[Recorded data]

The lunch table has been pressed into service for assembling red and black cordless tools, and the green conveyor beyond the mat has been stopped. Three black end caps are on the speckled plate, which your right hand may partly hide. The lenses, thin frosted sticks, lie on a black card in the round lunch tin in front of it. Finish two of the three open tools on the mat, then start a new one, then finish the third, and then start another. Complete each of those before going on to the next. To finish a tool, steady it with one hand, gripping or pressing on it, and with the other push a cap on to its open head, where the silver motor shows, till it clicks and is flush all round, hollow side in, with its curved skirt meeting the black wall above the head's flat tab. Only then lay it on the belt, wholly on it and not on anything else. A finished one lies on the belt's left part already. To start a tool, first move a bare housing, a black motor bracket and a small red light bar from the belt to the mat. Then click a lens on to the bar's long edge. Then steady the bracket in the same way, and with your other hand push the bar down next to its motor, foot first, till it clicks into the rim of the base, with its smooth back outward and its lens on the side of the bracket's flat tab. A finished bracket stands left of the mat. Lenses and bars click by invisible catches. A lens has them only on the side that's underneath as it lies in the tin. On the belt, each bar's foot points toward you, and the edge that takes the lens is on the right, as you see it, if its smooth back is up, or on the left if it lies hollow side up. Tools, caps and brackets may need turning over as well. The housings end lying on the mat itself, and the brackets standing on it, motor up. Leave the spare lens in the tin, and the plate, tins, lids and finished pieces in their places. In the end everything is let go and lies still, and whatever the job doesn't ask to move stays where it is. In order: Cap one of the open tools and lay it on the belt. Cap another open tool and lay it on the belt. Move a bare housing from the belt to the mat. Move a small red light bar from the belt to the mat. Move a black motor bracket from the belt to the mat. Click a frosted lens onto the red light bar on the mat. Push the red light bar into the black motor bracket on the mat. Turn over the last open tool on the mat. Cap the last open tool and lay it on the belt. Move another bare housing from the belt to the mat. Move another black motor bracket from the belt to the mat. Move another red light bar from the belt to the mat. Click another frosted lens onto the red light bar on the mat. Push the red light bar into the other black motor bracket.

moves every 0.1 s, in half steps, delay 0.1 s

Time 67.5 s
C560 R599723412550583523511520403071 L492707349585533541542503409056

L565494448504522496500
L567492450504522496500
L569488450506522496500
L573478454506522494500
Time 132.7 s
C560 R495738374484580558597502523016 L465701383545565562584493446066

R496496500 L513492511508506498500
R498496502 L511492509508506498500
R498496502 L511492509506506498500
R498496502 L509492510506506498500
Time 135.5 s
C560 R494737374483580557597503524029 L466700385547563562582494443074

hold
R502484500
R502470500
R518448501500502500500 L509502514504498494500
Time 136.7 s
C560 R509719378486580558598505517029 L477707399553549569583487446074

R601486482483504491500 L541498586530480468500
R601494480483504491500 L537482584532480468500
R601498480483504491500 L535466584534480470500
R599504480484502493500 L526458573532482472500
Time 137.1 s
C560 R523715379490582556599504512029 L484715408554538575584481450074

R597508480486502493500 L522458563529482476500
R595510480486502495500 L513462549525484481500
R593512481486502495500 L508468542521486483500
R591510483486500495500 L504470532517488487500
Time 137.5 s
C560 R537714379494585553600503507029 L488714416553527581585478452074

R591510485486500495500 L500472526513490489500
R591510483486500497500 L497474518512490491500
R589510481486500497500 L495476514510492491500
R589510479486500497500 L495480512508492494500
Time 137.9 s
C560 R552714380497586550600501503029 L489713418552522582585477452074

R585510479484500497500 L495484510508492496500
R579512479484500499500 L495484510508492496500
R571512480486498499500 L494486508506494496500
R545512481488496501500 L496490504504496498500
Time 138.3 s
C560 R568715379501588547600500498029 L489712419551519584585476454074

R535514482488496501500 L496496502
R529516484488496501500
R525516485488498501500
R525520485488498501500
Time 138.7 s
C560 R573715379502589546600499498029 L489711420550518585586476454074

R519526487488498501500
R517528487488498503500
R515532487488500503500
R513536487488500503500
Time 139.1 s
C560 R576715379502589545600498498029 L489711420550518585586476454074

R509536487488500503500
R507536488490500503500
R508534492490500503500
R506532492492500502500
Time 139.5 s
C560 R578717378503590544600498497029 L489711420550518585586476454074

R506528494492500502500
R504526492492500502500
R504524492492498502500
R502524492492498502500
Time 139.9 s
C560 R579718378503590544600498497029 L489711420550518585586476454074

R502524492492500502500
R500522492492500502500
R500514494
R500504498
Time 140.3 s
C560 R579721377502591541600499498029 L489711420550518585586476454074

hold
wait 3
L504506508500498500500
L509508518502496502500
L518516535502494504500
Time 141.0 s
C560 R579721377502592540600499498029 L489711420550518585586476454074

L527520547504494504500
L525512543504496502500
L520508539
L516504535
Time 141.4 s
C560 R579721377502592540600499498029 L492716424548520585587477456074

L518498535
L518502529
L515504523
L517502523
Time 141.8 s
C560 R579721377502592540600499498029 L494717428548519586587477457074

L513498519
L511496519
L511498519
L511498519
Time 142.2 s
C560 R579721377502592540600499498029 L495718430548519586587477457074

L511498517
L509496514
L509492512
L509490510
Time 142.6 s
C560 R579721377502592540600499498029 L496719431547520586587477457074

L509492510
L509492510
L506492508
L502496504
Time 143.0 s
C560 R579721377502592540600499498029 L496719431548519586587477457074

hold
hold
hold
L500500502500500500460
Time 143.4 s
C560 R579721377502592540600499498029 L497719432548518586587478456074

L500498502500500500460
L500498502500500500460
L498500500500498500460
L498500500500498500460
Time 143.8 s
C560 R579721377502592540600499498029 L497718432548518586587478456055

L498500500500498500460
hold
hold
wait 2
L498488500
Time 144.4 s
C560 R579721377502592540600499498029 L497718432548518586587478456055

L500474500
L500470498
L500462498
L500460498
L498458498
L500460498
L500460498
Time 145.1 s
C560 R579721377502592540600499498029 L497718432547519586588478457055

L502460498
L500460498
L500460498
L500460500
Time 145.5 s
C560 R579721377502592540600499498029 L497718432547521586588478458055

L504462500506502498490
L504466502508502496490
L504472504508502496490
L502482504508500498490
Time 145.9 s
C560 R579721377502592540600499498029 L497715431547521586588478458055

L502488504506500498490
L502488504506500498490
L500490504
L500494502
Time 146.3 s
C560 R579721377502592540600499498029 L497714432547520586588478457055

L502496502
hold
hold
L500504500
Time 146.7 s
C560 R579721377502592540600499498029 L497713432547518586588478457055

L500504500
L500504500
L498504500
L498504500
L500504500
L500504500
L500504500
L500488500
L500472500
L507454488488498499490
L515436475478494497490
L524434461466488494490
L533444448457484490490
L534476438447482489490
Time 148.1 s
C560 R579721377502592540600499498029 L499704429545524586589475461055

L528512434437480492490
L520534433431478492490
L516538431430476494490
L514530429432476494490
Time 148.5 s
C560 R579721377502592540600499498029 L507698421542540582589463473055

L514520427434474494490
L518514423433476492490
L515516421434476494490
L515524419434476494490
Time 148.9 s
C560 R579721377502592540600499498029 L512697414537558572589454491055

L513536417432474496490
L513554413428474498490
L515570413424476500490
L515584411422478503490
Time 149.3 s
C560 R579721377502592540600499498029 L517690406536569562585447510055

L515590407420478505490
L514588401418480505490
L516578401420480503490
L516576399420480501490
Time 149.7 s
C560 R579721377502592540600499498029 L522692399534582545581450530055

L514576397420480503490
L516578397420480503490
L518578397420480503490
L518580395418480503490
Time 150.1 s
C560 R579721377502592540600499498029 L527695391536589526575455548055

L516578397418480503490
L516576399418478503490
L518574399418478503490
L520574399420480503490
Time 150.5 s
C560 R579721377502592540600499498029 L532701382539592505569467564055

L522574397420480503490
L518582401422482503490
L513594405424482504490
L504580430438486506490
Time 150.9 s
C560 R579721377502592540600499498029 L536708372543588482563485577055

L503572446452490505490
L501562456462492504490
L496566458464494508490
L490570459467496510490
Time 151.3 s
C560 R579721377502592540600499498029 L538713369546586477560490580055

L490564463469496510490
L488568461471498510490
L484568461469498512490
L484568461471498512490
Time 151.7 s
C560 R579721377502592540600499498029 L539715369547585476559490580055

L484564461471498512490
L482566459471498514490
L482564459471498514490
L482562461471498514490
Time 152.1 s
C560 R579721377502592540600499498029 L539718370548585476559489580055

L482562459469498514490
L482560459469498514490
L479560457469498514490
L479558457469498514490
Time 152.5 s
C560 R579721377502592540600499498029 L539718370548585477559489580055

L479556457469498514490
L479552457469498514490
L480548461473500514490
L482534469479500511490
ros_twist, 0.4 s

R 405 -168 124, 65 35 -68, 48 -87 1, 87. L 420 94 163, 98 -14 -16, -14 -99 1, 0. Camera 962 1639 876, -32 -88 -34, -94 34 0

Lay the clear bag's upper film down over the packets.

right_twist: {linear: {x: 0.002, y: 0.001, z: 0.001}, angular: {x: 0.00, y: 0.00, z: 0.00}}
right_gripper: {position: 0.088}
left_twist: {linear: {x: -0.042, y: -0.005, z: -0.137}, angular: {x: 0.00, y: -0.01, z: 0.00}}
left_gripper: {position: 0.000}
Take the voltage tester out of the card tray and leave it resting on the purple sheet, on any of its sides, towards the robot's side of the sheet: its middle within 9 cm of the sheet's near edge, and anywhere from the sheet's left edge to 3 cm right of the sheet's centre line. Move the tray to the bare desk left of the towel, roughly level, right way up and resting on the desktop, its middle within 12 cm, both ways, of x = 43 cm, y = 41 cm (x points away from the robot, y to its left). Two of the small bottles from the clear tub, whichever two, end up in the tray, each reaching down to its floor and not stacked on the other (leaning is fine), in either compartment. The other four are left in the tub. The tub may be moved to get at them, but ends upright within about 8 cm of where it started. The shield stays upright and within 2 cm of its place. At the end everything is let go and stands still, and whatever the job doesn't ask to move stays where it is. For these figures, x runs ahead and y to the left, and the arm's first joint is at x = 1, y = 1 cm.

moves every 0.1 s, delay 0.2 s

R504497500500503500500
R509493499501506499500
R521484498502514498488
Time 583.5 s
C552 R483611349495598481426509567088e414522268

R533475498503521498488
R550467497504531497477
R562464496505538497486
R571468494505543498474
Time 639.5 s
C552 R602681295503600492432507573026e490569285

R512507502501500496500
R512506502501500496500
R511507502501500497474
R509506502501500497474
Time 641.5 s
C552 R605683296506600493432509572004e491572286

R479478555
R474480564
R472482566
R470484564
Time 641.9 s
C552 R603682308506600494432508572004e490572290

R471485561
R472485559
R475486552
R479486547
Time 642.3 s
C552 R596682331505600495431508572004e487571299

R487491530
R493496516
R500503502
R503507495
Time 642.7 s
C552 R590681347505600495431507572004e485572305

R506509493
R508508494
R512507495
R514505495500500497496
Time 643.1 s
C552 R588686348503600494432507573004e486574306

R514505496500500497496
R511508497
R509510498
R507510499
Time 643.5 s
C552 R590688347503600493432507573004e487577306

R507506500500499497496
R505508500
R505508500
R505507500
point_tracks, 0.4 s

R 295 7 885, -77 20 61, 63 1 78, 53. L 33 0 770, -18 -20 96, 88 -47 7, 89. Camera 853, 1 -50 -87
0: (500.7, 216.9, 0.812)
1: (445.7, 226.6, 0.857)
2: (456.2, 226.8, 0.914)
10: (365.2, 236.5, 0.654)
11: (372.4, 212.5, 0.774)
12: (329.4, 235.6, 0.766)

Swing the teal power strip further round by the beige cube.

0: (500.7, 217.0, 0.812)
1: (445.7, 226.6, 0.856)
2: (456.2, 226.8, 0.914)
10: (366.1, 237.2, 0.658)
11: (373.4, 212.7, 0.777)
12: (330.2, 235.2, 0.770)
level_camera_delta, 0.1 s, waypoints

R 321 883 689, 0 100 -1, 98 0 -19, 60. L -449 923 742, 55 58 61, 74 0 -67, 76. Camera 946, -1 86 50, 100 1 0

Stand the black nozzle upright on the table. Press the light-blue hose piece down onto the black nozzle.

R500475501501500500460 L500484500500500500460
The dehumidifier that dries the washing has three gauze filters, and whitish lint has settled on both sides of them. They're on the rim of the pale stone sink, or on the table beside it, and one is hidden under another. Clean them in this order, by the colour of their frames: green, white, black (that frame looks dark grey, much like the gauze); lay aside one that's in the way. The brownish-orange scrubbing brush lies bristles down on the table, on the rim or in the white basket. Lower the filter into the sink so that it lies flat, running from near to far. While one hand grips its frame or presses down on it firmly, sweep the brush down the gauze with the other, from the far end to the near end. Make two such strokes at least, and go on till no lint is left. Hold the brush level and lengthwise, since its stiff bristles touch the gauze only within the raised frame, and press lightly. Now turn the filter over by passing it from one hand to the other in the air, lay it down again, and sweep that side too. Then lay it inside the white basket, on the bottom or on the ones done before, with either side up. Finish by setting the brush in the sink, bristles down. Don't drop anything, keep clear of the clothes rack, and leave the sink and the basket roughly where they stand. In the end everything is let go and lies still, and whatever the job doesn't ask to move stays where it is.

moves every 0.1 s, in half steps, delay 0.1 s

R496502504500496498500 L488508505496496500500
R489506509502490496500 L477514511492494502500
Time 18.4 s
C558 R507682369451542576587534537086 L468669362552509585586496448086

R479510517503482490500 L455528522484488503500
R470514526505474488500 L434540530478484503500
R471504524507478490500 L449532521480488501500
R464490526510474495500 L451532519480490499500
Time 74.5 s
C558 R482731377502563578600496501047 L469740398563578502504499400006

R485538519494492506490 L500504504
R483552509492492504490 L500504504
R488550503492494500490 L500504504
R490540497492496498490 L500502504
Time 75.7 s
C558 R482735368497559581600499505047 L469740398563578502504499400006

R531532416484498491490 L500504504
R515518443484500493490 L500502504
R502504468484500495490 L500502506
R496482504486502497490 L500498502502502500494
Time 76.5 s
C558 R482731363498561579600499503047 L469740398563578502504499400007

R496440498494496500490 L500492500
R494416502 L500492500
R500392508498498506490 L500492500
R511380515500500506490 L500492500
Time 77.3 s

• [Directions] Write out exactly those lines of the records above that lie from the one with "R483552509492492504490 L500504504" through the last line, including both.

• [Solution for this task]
R483552509492492504490 L500504504
R488550503492494500490 L500504504
R490540497492496498490 L500502504
Time 75.7 s
C558 R482735368497559581600499505047 L469740398563578502504499400006

R531532416484498491490 L500504504
R515518443484500493490 L500502504
R502504468484500495490 L500502506
R496482504486502497490 L500498502502502500494
Time 76.5 s
C558 R482731363498561579600499503047 L469740398563578502504499400007

R496440498494496500490 L500492500
R494416502 L500492500
R500392508498498506490 L500492500
R511380515500500506490 L500492500
Time 77.3 s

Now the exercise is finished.